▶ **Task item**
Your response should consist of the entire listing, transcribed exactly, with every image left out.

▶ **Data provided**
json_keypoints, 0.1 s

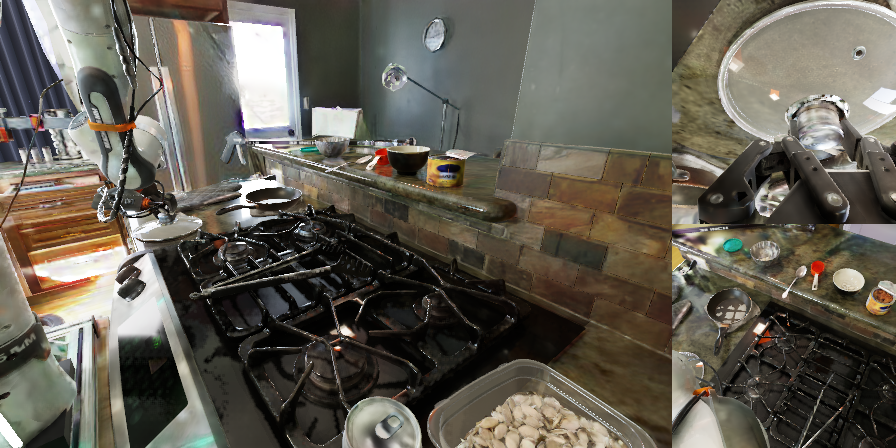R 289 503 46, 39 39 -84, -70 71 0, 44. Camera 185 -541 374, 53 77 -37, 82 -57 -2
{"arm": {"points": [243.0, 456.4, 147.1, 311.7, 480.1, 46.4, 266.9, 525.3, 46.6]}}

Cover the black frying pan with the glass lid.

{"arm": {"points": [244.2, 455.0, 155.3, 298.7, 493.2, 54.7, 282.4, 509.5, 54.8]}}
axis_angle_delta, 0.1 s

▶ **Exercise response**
json_keypoints, 0.1 s

R 289 503 46, 39 39 -84, -70 71 0, 44. Camera 185 -541 374, 53 77 -37, 82 -57 -2
{"arm": {"points": [243.0, 456.4, 147.1, 311.7, 480.1, 46.4, 266.9, 525.3, 46.6]}}

Cover the black frying pan with the glass lid.

{"arm": {"points": [244.2, 455.0, 155.3, 298.7, 493.2, 54.7, 282.4, 509.5, 54.8]}}
axis_angle_delta, 0.1 s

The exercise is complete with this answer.